Решили вместо четверых, как думали прежде, послать шестерых боевиков. Перерезать прутья решетки поручили, как слесарю, мне. Ножницы-кусачки должна была принести боевичка Стеша Токарева. Уходить всем пешком и вразброд. Наш «извозчик» доставит Алешу на конспиративную квартиру. Утром туда приду я…
Руководителем операции назначили Алексея Калугина — «Черного».
— Ну, ребята, — удачи! — пожали нам руки друзья.
Разошлись уже в сумерки. Стеша принесла мне многошарнирные, длиной с аршин, ножницы. Я попробовал — резали они легко и бесшумно.
Тут же я отправился на указанное место.
Когда совсем стемнело, «Черный» проверил всех и дал приказ действовать.
Постовые заняли позиции, чтобы в случае надобности, перехватить больничную охрану. Быстро разобрали кусок изгороди, подкрались к окну Алешиной палаты, и я вытащил свой инструмент. Прут решетки поддался легко. Второй — тоже. При помощи тряпки, смазанной медом, мы очень тихо выдавили все стекло.
Для маскировки Чевардин догадался завесить окно одеялом. Стекло снизу до половины рамы было закрашено, поэтому из палаты никто не мог увидеть, как я орудовал ножницами и как выдавливали стекло. К тому же тяжелобольной Медяник спал.
Все это произошло очень быстро — честное слово, мне кажется, не дольше, чем нужно, чтобы прочесть эти строки.
Вот уже подъехала повозка… Мимо меня пронесли Алексея.
— Разойдись…
Мы мигом исчезли.
Не знаю, как друзья-боевики, а я был очень взволнован и возбужден. Всю ночь не спал, с нетерпением ждал утра, чтобы идти к Алексею. Радость бурлила во мне: дело удалось, Алешка на свободе! Это было настоящим счастьем, счастьем исполненного революционного долга…
И вот, наконец, я на конспиративной квартире у Алексея. Не очень комфортабельный переезд разбередил его рану, и он чувствовал себя скверно. Нужно быстрее возобновить лечение, но нечего и думать о враче — вся полиция и жандармерия были подняты на ноги, и в город уже проник слух о дерзком побеге раненого «политика». Медяник наверняка уже понял, зачем я был у него, и нас обоих — Алешу и меня — усиленно разыскивают.

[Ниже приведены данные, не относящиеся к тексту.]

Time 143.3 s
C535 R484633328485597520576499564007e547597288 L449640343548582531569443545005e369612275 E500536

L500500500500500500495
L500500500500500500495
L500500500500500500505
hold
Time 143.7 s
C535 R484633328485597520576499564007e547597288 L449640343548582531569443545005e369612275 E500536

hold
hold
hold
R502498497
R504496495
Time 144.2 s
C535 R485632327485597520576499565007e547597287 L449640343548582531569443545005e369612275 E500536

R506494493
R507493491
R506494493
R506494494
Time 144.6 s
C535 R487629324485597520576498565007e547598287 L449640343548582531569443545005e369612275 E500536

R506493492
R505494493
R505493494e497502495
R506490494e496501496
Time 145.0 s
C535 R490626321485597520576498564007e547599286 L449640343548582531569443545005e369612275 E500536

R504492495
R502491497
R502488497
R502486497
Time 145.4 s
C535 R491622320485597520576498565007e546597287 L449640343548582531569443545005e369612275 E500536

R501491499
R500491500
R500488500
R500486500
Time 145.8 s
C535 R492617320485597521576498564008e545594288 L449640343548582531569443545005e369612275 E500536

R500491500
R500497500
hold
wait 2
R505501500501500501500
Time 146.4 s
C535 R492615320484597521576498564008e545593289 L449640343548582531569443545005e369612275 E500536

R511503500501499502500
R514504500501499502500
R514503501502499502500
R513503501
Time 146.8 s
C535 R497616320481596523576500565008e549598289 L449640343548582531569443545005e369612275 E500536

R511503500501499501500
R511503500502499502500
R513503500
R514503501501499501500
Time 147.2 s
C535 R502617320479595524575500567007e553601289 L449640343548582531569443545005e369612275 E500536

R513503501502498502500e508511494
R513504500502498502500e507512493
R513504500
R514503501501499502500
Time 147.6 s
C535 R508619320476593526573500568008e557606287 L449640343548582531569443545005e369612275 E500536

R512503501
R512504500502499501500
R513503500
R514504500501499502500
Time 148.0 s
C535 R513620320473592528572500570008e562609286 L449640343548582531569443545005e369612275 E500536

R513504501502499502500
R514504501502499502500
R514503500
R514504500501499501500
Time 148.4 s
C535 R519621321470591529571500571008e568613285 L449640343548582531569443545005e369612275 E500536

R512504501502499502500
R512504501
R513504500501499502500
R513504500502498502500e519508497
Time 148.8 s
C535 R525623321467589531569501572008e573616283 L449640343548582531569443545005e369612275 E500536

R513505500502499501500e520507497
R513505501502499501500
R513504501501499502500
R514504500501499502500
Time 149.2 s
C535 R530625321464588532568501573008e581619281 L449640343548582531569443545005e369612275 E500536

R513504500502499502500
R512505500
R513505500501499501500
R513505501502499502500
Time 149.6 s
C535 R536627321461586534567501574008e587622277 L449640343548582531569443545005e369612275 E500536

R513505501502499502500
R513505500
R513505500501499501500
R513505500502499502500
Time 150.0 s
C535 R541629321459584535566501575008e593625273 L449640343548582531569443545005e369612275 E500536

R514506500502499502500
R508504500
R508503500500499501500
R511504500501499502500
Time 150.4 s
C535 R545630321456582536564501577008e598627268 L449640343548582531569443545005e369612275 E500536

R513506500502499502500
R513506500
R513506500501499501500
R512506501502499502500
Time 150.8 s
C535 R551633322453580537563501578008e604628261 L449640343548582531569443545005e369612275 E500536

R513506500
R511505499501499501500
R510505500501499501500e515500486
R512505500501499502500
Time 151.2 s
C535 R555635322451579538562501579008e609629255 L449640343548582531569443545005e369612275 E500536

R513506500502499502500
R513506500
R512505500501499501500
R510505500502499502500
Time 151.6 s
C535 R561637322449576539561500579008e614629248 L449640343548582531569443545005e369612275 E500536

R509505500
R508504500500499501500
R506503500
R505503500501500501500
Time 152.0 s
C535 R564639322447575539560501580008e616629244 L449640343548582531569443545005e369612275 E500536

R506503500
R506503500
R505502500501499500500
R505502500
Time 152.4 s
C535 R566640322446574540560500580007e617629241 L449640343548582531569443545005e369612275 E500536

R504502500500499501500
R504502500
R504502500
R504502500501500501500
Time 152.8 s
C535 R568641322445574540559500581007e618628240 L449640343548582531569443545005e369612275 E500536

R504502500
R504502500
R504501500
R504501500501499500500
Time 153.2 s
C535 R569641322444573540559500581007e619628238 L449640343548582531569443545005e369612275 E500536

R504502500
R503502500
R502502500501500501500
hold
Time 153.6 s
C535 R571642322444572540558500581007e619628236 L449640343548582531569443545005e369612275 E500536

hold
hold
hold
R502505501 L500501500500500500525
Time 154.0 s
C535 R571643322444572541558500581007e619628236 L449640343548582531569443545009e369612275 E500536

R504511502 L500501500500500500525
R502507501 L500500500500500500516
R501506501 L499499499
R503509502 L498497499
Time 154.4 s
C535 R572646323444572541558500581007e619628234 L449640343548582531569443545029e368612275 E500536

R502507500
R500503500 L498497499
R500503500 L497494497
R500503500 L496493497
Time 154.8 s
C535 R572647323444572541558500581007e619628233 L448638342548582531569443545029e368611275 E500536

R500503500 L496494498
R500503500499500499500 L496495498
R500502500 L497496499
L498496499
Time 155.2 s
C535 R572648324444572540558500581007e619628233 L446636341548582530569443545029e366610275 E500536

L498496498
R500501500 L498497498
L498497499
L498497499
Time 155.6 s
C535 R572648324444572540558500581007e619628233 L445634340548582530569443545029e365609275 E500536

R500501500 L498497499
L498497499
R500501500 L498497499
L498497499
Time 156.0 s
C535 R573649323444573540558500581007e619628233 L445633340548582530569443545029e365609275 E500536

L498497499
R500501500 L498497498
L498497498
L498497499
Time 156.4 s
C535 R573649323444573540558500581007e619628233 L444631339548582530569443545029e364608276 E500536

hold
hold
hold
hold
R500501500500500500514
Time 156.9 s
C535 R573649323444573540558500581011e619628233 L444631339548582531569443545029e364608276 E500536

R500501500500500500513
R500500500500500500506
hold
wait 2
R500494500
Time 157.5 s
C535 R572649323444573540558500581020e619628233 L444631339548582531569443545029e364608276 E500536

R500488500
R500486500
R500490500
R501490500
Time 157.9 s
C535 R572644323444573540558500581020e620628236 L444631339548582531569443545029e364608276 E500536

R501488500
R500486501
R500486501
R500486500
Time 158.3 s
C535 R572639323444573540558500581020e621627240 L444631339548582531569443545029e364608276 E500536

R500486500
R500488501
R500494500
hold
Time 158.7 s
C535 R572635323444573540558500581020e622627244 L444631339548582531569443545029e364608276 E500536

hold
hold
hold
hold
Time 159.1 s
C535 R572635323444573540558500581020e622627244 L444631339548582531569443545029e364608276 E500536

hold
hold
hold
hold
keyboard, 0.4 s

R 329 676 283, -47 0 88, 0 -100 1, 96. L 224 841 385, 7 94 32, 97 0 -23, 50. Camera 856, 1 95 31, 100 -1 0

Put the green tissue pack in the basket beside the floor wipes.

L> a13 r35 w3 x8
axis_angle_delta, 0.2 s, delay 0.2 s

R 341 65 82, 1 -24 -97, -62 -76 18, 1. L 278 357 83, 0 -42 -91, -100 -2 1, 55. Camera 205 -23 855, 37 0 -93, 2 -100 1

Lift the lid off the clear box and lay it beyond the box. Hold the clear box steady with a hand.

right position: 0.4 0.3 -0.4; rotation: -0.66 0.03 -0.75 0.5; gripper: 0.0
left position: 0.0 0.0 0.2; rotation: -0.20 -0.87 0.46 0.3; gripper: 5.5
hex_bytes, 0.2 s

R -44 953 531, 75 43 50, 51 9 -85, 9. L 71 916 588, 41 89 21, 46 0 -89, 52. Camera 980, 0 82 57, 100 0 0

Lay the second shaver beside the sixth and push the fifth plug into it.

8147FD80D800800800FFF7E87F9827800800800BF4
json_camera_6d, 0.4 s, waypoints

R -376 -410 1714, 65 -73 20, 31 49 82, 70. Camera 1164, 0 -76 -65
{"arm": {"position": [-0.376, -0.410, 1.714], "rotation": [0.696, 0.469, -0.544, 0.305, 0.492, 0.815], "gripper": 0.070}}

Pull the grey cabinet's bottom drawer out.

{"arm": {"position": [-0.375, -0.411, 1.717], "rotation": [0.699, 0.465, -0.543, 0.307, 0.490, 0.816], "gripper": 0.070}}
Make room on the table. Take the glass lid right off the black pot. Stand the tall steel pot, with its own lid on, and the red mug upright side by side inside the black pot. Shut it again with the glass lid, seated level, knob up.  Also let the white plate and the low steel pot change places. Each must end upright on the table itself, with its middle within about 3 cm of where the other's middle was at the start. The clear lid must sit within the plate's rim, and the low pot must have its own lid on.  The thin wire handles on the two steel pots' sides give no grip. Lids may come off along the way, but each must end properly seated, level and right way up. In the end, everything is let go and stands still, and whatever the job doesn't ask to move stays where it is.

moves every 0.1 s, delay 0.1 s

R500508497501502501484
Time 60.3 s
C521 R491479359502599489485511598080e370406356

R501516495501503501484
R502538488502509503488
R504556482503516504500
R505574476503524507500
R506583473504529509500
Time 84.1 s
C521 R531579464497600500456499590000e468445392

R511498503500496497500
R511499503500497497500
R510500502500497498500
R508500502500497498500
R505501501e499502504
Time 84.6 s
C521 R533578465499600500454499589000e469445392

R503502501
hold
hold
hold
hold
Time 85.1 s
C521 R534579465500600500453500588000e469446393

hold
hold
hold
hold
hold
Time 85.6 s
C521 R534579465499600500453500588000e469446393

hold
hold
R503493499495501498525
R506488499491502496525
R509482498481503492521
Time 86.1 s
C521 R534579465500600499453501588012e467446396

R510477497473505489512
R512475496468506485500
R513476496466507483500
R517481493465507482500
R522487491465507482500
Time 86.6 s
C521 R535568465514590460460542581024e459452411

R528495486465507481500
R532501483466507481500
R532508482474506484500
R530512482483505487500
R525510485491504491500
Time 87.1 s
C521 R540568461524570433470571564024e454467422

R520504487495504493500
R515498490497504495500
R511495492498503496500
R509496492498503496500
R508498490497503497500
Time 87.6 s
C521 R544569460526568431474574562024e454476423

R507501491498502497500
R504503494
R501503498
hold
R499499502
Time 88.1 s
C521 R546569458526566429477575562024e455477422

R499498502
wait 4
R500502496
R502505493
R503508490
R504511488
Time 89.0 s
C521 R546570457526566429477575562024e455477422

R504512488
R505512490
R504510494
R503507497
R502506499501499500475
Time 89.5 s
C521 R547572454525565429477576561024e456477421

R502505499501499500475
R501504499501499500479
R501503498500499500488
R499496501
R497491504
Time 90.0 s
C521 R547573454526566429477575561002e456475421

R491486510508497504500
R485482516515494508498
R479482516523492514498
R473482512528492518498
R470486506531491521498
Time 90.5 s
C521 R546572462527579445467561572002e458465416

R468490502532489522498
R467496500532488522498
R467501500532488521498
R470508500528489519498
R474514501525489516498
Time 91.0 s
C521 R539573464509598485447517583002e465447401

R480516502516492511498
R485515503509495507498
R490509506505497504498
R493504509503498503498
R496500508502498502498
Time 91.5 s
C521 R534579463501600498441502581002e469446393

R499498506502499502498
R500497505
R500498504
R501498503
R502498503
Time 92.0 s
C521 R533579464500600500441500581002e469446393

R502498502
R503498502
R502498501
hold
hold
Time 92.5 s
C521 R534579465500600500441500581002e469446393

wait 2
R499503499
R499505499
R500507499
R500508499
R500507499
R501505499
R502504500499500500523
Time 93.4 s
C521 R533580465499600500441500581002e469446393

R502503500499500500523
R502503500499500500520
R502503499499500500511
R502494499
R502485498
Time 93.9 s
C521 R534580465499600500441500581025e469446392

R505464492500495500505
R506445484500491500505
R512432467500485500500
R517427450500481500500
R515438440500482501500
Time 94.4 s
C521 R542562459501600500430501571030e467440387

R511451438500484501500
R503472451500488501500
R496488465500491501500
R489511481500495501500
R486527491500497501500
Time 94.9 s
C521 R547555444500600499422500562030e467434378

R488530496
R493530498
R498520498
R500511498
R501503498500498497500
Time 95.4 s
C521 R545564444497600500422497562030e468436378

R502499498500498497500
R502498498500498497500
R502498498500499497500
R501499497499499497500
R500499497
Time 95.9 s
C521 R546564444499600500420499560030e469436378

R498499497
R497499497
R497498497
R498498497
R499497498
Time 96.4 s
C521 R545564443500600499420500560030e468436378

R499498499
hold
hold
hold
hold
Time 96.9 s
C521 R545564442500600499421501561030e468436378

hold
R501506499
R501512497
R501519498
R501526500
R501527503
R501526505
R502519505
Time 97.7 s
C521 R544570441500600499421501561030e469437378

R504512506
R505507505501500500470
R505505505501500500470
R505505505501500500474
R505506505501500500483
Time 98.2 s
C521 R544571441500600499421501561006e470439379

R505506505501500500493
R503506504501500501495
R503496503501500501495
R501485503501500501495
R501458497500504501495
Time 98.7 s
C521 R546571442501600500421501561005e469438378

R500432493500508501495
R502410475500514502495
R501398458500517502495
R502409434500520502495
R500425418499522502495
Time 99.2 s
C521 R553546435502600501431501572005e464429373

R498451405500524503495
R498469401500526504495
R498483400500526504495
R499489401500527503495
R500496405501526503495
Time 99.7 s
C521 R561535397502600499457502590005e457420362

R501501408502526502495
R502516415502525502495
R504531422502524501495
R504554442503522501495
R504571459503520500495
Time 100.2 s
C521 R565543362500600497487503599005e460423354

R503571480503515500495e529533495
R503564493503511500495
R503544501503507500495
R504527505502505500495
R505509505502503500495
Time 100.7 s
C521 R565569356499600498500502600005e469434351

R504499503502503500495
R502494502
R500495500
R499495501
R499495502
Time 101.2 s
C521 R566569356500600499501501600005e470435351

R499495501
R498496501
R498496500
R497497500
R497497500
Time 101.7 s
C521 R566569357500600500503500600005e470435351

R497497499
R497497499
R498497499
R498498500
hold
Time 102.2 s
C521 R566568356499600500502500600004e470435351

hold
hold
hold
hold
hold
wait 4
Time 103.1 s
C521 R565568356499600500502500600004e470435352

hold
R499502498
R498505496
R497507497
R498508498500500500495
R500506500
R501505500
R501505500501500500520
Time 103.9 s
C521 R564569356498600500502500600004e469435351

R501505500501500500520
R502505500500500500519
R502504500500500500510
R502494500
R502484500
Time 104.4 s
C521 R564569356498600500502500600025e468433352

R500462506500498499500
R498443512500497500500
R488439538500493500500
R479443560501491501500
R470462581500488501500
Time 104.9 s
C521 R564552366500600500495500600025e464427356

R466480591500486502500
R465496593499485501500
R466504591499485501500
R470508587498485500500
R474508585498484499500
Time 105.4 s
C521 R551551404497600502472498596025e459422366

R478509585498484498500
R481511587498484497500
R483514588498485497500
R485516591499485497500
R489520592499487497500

В обед пришла записка от совета дружины, чтобы я не смел показываться в городе, а отсиживался до особого распоряжения вместе с Алешей.
На другой день нам передали много перевязочного материала, и мне пришлось неожиданно превратиться в… медика. Вот уж не ожидал!
Учил меня санитарному делу сам Алексей. Это были своеобразные уроки: «профессор» был одновременно «клиническим больным», и кривясь от боли, инструктировал меня, когда я ежедневно чистил ему рану, совал в нее тампоны, накладывал бинт.
Так прошло дней пять-шесть. Немного поправившись, Алеша уехал в Екатеринбург, к невесте. А я получил новое партийное задание.
ЧЕРЕЗ ГРАНИЦУ
С производством легких бризантных бомб дело у нас пока не сдвигалось с мертвой точки — не было специалистов. Взрывчатые вещества, добытые с таким трудом и риском, лежали неиспользованные. Уфимский комитет партии и совет дружины связались с Боевым центром при Петербургском Комитете РСДРП и договорились об организации на наши средства школы бомбистской техники. В декабре 1906 года меня командировали в Петербург, в эту школу. Я должен был получить необходимую подготовку и, вернувшись на Урал, наладить производство снарядов.